I'm stuck on writing an algorithm for getting the amount of distinct partitions for a number $n$ with the partition being size $k$. It's important that there isn't any repetition in the partitions. For example:
The partitions of size 2 for number 5 are:
- [4, 1]
- [3, 2]
The partitions of size 3 for number 6 exists only of:
- [3, 2, 1]
Notice that [2, 2, 2] isn't a partition because it has a repeating use of 2.
I currently have implemented a dynamic algorithm that finds the amount of partitions that allow repetition. Here $m$ is is the number and $n$ is the size of the partitions.
def count_partitions(m, n):
def e_at(i,j):
if i == j and j == -1:
return 1
if i < j:
return 0
else:
return p[i][j]
p = [[-1 for _ in range(n)] for _ in range(m)]
for i in range(m):
p[i][0] = 1
for i in range(m):
for j in range(1, min(i + 1, n)):
if i < 2*j:
p[i][j] = e_at(i-1,j-1)
else:
p[i][j] = e_at(i-1, j-1) + e_at(i-j-1,j)
return p[m-1][n-1]
I've also got a program to generate all the different distinct k-partitions of a number $n$
def generate_partitions(n, k):
if n == 0:
return []
def rec_partition(m, b, n, a, l):
if m == 0:
l.append(conj_partition(a[:n]))
else:
c = a[n]
for i in range(1, min(b,m) + 1):
a[n] = i
rec_partition(m-i, i, n+1, a, l)
a[n] = c
def has_double(l):
for i in range(len(l) - 1):
if l[i] == l[i+1]:
return True
return False
l = []
a = [0] * n
a[0] = k
rec_partition(n - k, k,1, a, l)
return sorted([p for p in l if not has_double(p)], reverse=True)

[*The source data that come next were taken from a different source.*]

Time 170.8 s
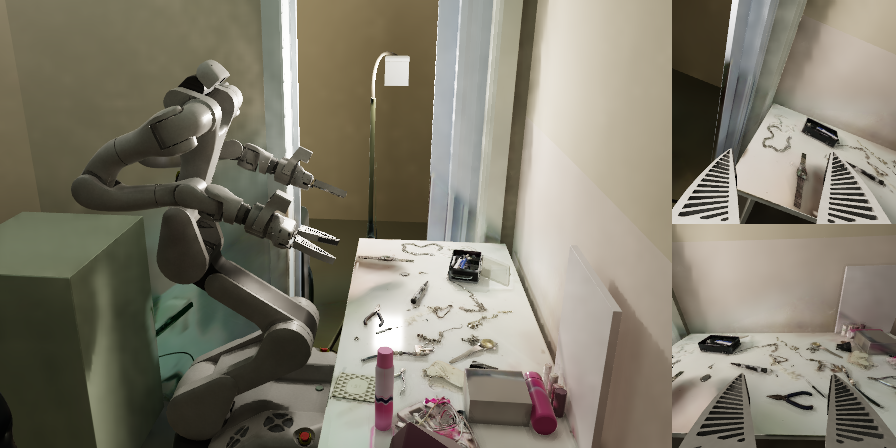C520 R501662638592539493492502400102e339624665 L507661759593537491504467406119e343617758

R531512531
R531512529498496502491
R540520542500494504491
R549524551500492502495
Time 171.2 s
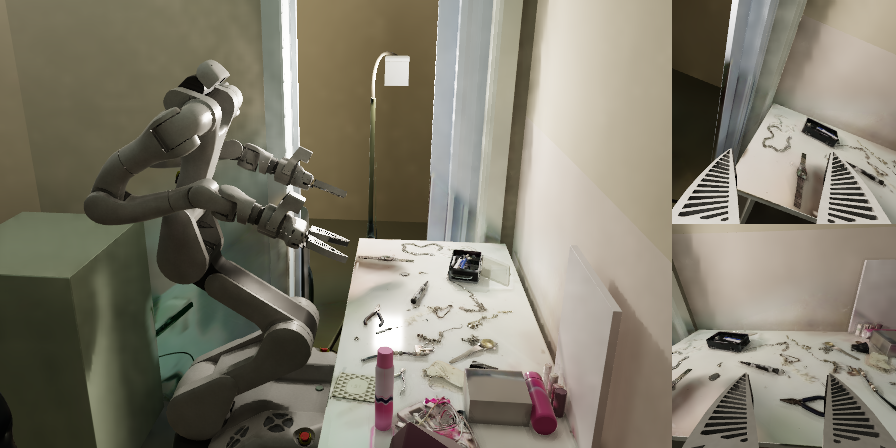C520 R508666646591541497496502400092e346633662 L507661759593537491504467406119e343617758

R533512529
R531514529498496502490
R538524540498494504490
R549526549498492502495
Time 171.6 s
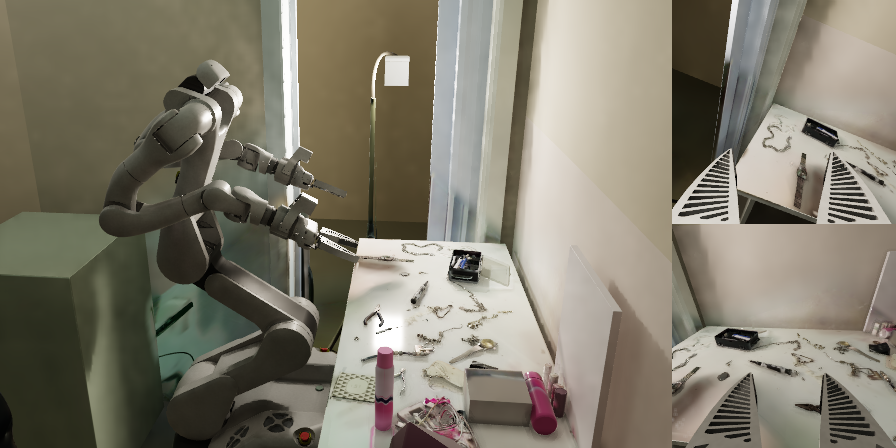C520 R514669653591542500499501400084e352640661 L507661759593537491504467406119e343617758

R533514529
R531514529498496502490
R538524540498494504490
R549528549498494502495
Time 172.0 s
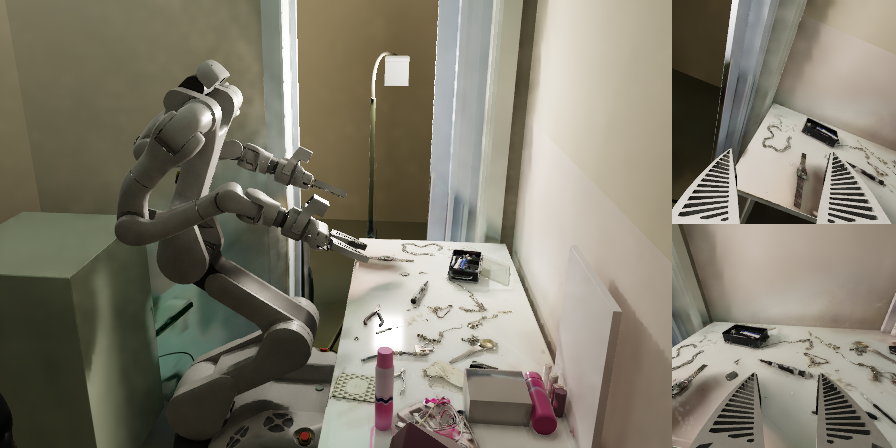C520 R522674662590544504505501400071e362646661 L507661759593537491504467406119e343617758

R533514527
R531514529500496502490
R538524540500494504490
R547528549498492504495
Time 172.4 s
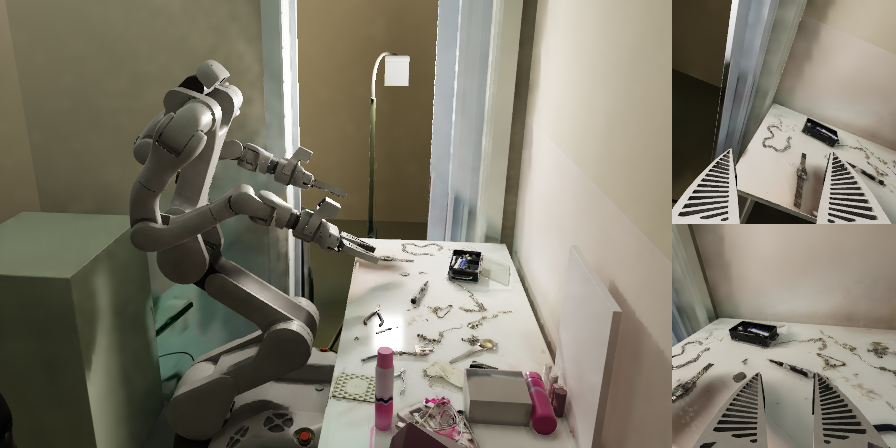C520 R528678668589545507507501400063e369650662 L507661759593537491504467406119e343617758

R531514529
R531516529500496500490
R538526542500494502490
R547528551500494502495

So far the only way I found to get the number of distinct k-partitions is to generate them all and take the length of the returned list.
However I feel like there would be a better way to get the amount without generating them all by modifying the dynamic programming algorithm above. But I haven't had any luck with that.
Anyone has any idea that would help?